Security of covid-19 tracing apps (part 5)
In part 3 and part 4 of this series I described a privacy centric covid-19 tracking app protocol. This time I will try to compare it “Part 3+4” with other existing protocols out there.
My aim is to set the bar high for privacy for such apps. If the privacy is proven in the protocol, more people will actually use the system, and the attack/misuse surface of such use is minimal.
I would like to start by categorizing such tracking systems into two categories; type 1 and type 2.
Imagine that Igor (the infected person) meets Bob. Bob needs to hand Igor some information X that he may use later to warn Bob about a possible infection.
For a type 1 system, Bob selects any key he likes. For Igor, the value of X is seemingly random. But Bob will know that it was Igor who received X, and no one else.
For a type 2 system, Bob can’t choose the value of X, rather it is handed to him by the system. A simple system could be forcing Bob to reuse the same id X over and over. If Bob receives a warning about a possible infection, he will not know which of the users he met that issues the warning, unless there was only one rendezvous.
I will prove that any type 1 system is leaking data, namely Bob will always know that Igor is infected by the virus once he receives a warning. There is no encryption that can change this fact — given any encryption scheme, Bob is free to create a new user profile at every rendezvous. By matching a warning with a profile, he will always know that the meeting with Igor was the only place he could have been infected.
With this proof, I would not recommend any system of type 1 to be implemented in a large scale.
Some systems of type 1, not providing best privacy are:
- DP-3T
- TraceTogether / BlueTrace
- Coalition Network
- ITO App protocol
- Covid Watch
- CoEpi
- Covid Trace
- Apple and Google Privacy-Preserving Contact Tracing (1)
(1) Though the Apple/Google is of type 2 in most senses, it falls short by allowing a user to easily generate an identity simply by choosing a random number. I may not be aware of measures they have put in place to restrict a user to a single identity
For the type 2 system, you can actually achieve more privacy using encryption. As Bob is not free to chose X, he can’t create a system to track every rendezvous with an X. For instance, if Bob is forced to use tokens X1, X2, X3 and X4, a warning may be issued stating that either X1, X2, X3 or X4 has issued an infection warning, using encryption.
For any type 2 system, you need to ensure that every user in the system only has one identity. This mandates a central authority that, at the very least, publishes at least one public key for each user of the system. To make sure that each user has only one key, the central authority will need to know the real identity of all users.
Because the values X emitted in a type 2 system are predetermined, an attacker may be able to know what they are. By placing robots at strategic places, you could collect the movements of these X values in time, possibly linking them to a single person. Therefore, it is of great importance that the values X emitted by Bob are difficult to pinpoint to a single person in the system, but still provide some information so that Bob may be warned later.

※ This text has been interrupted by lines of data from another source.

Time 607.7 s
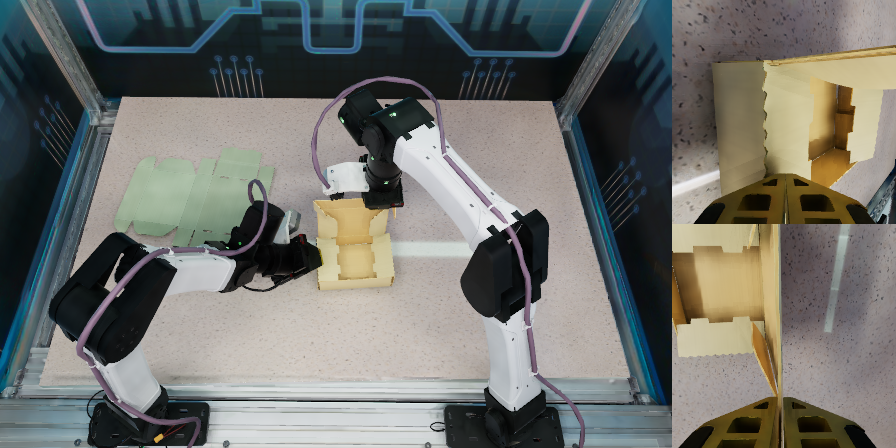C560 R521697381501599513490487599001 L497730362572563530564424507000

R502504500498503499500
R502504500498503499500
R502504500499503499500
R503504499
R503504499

Some systems of type 2 are:
- “Part 3+4", though not implemented yet
Though Apple and Google’s system is of type 2, it still fall short of hiding Igor’s identity, as it seems to be easy to generate new identities by choosing a random number
I believe at this point that only type 1 or type 2 are the viable options for covid-19 tracking. And I would always prefer a good type 2 system as it does not allow anyone to learn the identity of an infected person. The central authority only needs to be trusted with one task — maintaining exactly one key for each user.